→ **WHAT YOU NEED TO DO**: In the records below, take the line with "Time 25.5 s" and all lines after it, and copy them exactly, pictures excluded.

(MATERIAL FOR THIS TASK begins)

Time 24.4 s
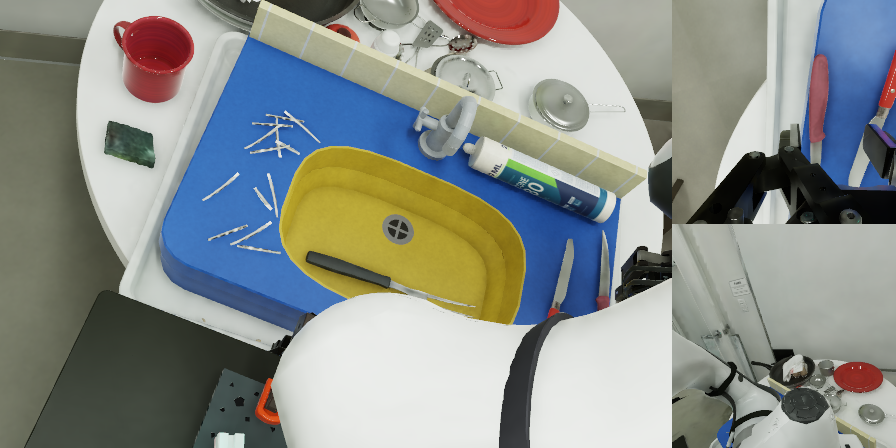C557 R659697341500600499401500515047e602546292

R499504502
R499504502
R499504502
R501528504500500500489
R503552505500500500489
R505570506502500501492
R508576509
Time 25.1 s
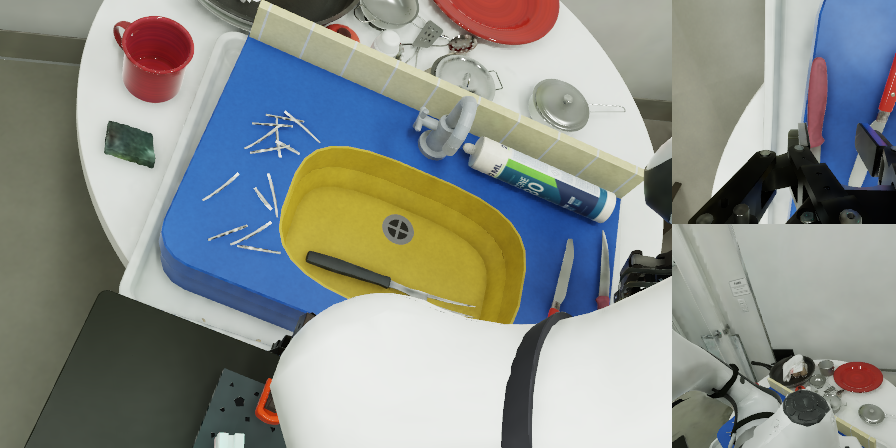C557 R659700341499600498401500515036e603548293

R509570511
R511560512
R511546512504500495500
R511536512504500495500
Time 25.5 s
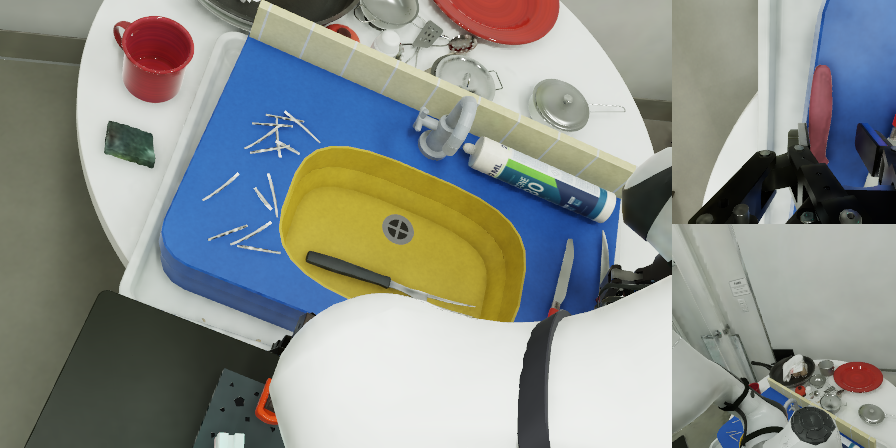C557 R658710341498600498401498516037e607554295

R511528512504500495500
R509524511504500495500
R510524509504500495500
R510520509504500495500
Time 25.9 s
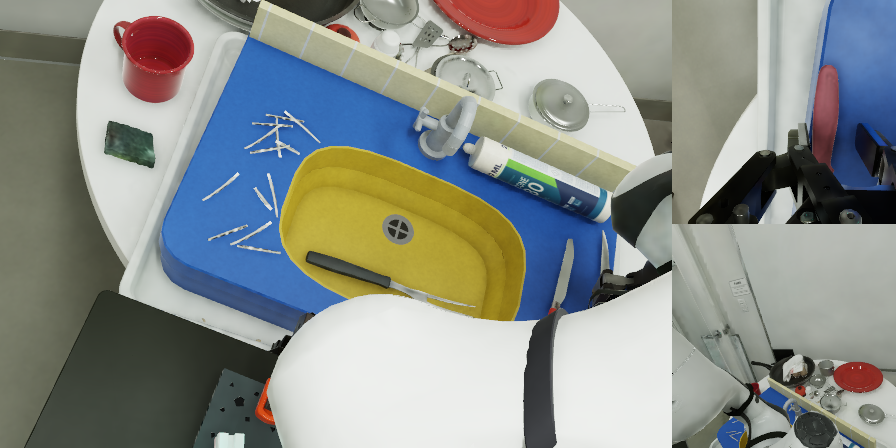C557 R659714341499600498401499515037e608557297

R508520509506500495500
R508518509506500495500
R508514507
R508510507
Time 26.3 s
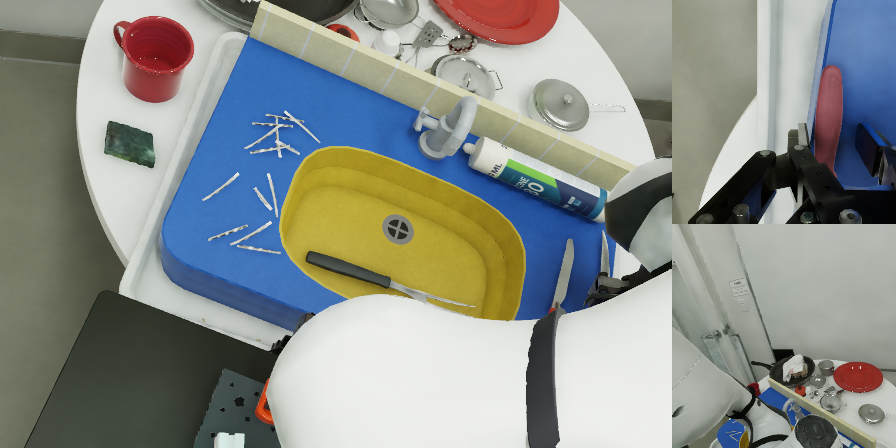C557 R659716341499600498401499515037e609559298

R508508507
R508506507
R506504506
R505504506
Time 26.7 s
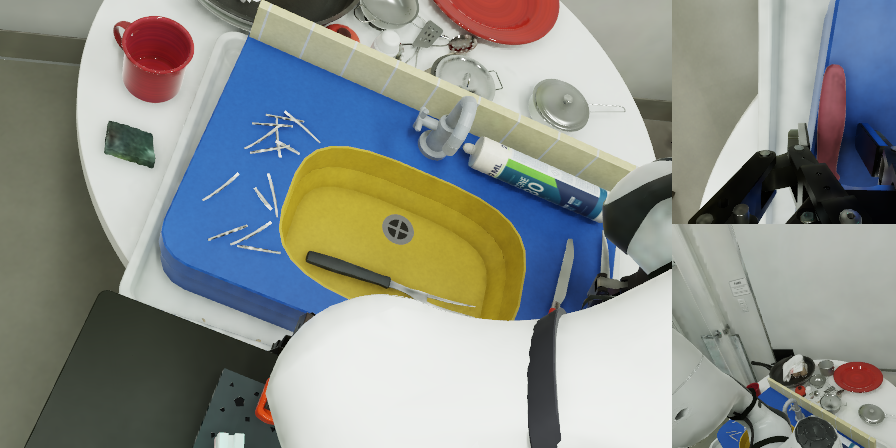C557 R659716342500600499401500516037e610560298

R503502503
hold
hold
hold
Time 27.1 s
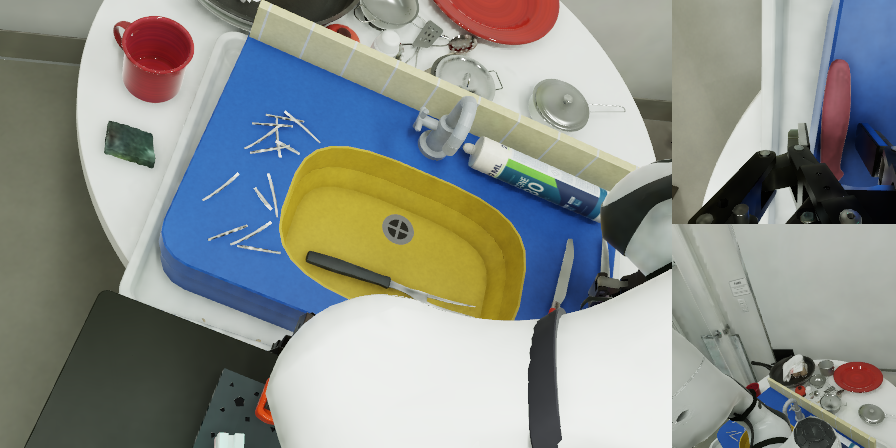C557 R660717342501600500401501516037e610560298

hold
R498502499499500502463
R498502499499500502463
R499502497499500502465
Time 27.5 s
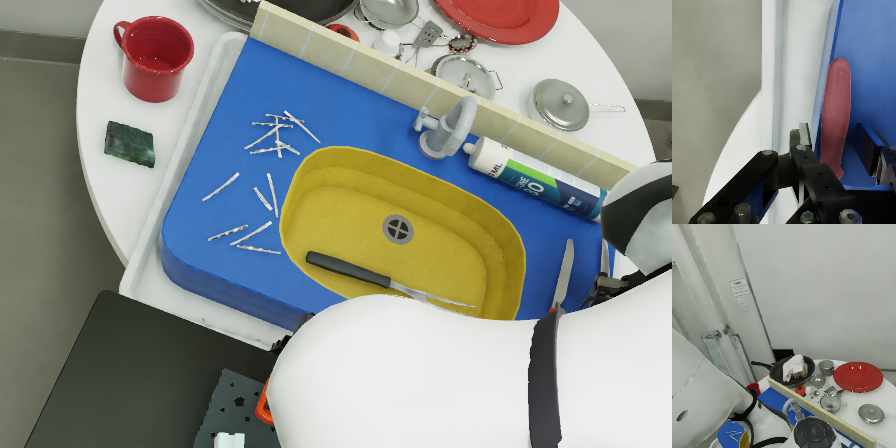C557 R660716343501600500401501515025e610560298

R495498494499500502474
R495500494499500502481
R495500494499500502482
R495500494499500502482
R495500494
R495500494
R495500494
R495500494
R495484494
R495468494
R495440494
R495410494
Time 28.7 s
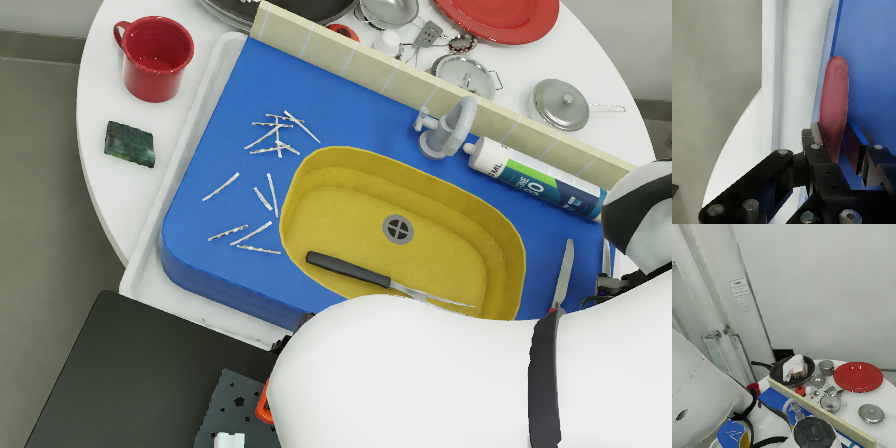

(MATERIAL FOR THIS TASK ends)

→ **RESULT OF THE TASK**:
Time 25.5 s
C557 R658710341498600498401498516037e607554295

R511528512504500495500
R509524511504500495500
R510524509504500495500
R510520509504500495500
Time 25.9 s
C557 R659714341499600498401499515037e608557297

R508520509506500495500
R508518509506500495500
R508514507
R508510507
Time 26.3 s
C557 R659716341499600498401499515037e609559298

R508508507
R508506507
R506504506
R505504506
Time 26.7 s
C557 R659716342500600499401500516037e610560298

R503502503
hold
hold
hold
Time 27.1 s
C557 R660717342501600500401501516037e610560298

hold
R498502499499500502463
R498502499499500502463
R499502497499500502465
Time 27.5 s
C557 R660716343501600500401501515025e610560298

R495498494499500502474
R495500494499500502481
R495500494499500502482
R495500494499500502482
R495500494
R495500494
R495500494
R495500494
R495484494
R495468494
R495440494
R495410494
Time 28.7 s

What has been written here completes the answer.